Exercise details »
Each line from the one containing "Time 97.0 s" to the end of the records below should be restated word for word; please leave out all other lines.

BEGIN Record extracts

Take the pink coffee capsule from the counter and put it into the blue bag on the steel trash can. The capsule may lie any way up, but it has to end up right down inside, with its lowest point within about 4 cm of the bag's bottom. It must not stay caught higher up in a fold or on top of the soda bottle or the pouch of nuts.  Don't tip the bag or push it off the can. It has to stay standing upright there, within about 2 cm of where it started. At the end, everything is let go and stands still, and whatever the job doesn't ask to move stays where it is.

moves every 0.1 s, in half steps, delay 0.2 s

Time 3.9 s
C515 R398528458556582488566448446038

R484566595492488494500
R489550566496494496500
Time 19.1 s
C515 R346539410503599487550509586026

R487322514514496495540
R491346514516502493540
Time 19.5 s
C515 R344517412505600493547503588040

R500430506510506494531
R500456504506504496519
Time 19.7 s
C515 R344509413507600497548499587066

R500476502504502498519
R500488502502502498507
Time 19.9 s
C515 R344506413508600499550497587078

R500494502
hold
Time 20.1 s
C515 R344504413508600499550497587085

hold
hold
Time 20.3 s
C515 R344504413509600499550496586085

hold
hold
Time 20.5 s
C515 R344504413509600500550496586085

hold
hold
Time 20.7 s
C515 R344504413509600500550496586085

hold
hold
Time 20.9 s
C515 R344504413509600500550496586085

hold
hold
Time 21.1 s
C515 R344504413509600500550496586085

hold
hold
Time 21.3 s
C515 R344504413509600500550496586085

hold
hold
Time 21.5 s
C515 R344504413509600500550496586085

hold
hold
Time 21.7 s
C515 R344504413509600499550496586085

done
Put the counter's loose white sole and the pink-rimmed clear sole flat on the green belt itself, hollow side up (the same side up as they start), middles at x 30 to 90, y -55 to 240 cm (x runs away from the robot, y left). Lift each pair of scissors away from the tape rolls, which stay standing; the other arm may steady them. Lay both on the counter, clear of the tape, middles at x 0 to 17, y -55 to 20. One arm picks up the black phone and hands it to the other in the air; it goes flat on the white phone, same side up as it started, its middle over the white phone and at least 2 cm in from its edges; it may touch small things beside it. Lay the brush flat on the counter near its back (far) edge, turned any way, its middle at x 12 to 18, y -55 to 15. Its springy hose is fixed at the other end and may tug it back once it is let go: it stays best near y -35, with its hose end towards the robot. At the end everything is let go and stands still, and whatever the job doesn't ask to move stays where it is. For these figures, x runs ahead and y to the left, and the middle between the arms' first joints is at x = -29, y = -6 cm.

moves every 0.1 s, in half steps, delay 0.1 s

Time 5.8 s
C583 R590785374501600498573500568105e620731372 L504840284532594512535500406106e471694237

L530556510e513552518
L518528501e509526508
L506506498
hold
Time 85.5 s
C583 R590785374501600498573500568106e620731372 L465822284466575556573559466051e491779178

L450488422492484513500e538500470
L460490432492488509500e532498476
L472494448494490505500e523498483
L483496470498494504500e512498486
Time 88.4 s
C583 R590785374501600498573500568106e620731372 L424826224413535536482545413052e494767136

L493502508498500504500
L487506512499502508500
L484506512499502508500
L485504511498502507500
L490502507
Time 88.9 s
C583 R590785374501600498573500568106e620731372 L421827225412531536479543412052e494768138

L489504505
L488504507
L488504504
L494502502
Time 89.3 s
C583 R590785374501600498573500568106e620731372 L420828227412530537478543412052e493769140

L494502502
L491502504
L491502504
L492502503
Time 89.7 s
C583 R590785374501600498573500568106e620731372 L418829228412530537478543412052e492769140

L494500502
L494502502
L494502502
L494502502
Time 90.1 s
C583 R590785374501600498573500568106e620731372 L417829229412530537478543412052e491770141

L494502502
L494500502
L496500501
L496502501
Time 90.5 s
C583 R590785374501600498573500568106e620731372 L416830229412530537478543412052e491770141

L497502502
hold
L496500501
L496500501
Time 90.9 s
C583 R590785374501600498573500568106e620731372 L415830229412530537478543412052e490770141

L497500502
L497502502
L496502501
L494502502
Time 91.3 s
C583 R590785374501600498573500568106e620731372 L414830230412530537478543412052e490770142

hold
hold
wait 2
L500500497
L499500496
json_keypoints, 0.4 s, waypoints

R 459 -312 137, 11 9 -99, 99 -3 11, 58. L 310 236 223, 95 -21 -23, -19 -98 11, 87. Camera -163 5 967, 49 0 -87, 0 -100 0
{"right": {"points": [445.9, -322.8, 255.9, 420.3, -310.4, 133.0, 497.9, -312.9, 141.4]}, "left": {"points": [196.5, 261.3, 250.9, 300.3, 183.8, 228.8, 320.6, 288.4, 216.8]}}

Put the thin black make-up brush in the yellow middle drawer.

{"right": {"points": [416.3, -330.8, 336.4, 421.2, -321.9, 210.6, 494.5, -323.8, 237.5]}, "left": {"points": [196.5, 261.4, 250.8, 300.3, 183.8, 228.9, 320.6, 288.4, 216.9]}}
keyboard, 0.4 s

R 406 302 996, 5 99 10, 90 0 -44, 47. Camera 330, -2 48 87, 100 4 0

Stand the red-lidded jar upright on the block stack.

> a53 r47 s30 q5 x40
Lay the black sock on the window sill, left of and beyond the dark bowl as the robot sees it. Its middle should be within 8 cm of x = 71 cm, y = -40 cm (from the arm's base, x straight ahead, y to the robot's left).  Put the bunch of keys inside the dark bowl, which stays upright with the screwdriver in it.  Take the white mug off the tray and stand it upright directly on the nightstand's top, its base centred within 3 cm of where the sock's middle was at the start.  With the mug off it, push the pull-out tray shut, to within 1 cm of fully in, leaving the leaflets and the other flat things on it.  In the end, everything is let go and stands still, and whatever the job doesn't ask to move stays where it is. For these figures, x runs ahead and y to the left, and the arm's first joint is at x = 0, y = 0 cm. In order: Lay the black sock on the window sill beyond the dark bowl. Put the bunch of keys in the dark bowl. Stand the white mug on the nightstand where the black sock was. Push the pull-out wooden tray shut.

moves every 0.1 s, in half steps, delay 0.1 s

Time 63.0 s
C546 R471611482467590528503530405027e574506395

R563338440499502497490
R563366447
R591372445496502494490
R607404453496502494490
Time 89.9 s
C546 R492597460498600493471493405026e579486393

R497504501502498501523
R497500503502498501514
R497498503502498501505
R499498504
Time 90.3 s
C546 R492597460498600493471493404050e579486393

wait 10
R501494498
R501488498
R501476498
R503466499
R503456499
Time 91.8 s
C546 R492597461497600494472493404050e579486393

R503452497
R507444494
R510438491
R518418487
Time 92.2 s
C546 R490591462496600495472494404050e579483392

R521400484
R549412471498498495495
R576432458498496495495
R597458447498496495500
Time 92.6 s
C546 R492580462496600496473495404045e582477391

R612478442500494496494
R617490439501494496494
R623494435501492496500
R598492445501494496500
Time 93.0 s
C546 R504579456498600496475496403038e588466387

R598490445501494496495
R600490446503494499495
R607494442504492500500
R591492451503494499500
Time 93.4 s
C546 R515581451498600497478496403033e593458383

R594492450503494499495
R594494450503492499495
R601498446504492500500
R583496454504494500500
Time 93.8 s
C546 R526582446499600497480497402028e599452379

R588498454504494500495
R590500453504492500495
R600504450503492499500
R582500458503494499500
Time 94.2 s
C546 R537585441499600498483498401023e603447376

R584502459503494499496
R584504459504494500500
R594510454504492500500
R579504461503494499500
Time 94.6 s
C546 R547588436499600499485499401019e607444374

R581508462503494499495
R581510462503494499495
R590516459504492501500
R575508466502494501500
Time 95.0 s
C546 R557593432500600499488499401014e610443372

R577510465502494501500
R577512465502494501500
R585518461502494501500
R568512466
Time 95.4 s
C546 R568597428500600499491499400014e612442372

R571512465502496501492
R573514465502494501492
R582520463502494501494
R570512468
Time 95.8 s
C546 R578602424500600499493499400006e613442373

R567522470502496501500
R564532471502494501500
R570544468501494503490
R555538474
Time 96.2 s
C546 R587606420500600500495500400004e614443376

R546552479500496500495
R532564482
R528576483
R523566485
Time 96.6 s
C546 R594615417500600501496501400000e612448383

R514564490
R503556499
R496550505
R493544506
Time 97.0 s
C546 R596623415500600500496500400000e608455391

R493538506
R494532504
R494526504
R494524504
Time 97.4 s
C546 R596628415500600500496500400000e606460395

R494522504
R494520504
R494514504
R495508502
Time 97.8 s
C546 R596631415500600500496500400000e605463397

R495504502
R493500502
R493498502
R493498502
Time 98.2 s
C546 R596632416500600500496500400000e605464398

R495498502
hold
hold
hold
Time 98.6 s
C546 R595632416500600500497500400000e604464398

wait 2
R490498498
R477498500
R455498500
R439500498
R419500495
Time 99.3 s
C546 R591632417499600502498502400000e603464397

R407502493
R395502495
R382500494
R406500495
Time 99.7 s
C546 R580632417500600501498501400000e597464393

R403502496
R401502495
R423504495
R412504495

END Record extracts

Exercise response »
Time 97.0 s
C546 R596623415500600500496500400000e608455391

R493538506
R494532504
R494526504
R494524504
Time 97.4 s
C546 R596628415500600500496500400000e606460395

R494522504
R494520504
R494514504
R495508502
Time 97.8 s
C546 R596631415500600500496500400000e605463397

R495504502
R493500502
R493498502
R493498502
Time 98.2 s
C546 R596632416500600500496500400000e605464398

R495498502
hold
hold
hold
Time 98.6 s
C546 R595632416500600500497500400000e604464398

wait 2
R490498498
R477498500
R455498500
R439500498
R419500495
Time 99.3 s
C546 R591632417499600502498502400000e603464397

R407502493
R395502495
R382500494
R406500495
Time 99.7 s
C546 R580632417500600501498501400000e597464393

R403502496
R401502495
R423504495
R412504495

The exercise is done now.